While draining, a node will always be ineligible for scheduling. Once draining
completes it will remain ineligible to prevent refilling a newly drained node.
However, by default canceling a drain with the `-disable` option will reset a
node to be eligible for scheduling. To cancel a drain and preserving the node's
ineligible status use the `-keep-ineligible` option.
Scheduling eligibility can be toggled independently of node drains by using the
[`nomad node eligibility`][eligibility] command.
### Node Drain Deadline
Sometimes a drain is unable to proceed and complete normally. This could be
caused by not enough capacity existing in the cluster to replace the drained
allocations or by replacement allocations failing to start successfully in a
timely fashion.
Operators may specify a deadline using the option for node drain to prevent
drains from getting stuck. Once the deadline is reached, all remaining
allocations on the node are stopped regardless of `migrate` stanza parameters.

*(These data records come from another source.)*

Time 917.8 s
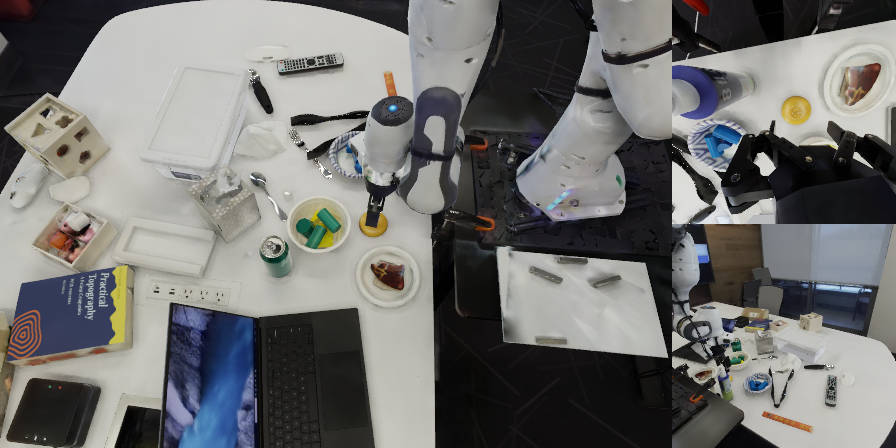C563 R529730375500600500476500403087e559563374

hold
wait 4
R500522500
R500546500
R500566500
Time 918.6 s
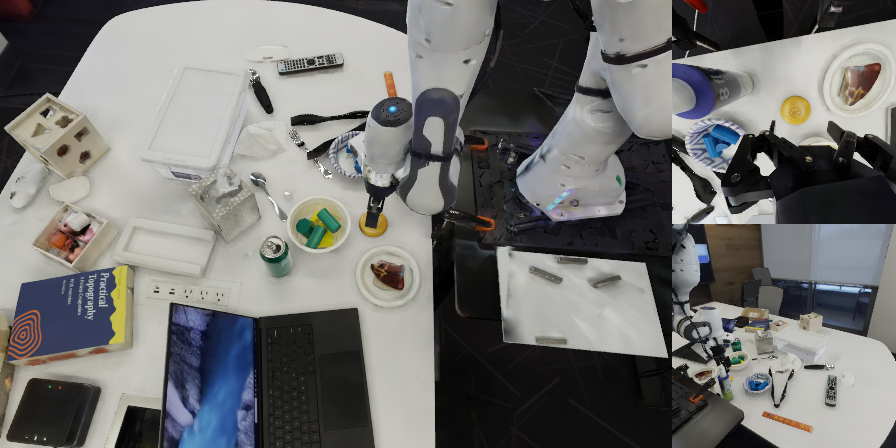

The default deadline is 1 hour and may be changed with the
[`-deadline`][deadline] command line option. The [`-force`][force] option is
like an instant deadline: all allocations are immediately stopped. The
[`-no-deadline`][no-deadline] option disables the deadline so a drain may
continue indefinitely.
Like all other drain parameters, a drain's deadline can be updated by making
subsequent `nomad node drain ...` calls with updated values.
## Node Drains and Non-Service Jobs
So far we have only seen how draining works with service jobs. Both batch and
system jobs are have different behaviors during node drains.
### Draining Batch Jobs
Node drains only migrate batch jobs once the drain's deadline has been reached.

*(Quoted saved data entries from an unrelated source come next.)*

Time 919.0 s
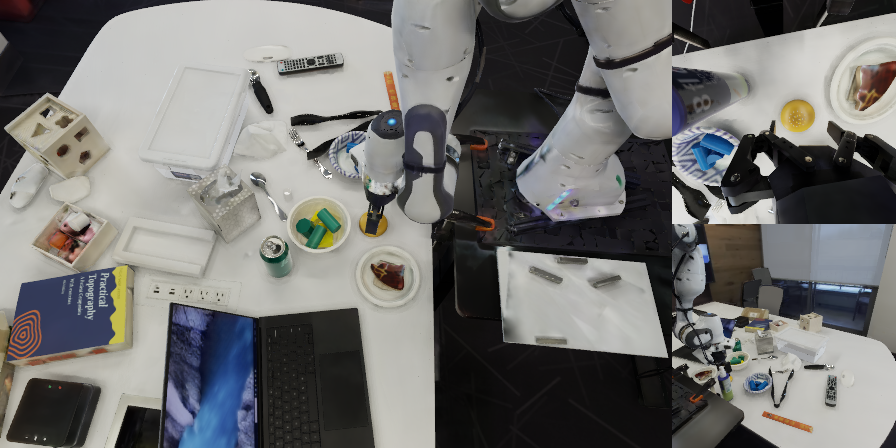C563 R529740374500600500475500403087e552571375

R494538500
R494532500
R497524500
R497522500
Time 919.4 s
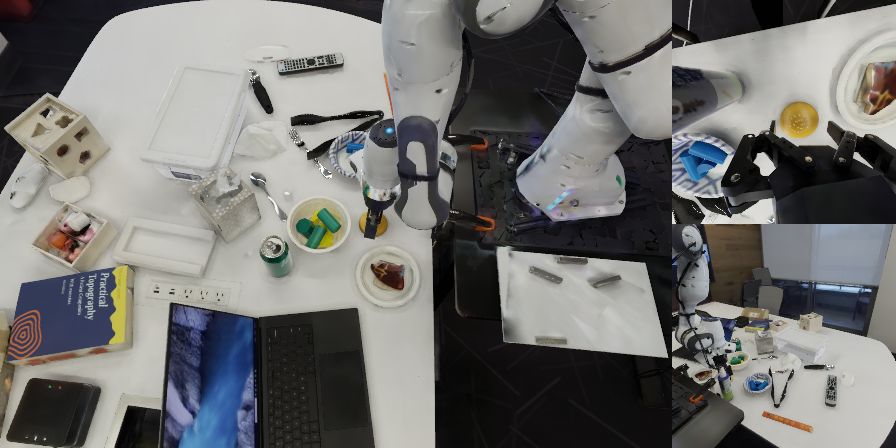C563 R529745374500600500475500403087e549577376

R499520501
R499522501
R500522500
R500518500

For node drains without a deadline the drain will not complete until all batch
jobs on the node have completed (or failed).
The goal of this behavior is to avoid losing progress a batch job has made by
forcing it to exit early.
### Keeping System Jobs Running
Node drains only stop system jobs once all other allocations have exited. This
way if a node is running a log shipping daemon or metrics collector as a system
job, it will continue to run as long as there are other services running.
The [`-ignore-system`][ignore-system] option leaves system jobs running even
after all other allocations have exited. This is useful when system jobs are
used to monitor Nomad itself or other system properties.
## Draining Multiple Nodes
A common operation is to decommission an entire class of nodes at once. Prior
to Nomad 0.7 this was a problematic operation as the first node to begin
draining may migrate all of their allocations to the next node about to be
drained. In pathological cases this could repeat on each node to be drained and
cause allocations to be rescheduled repeatedly.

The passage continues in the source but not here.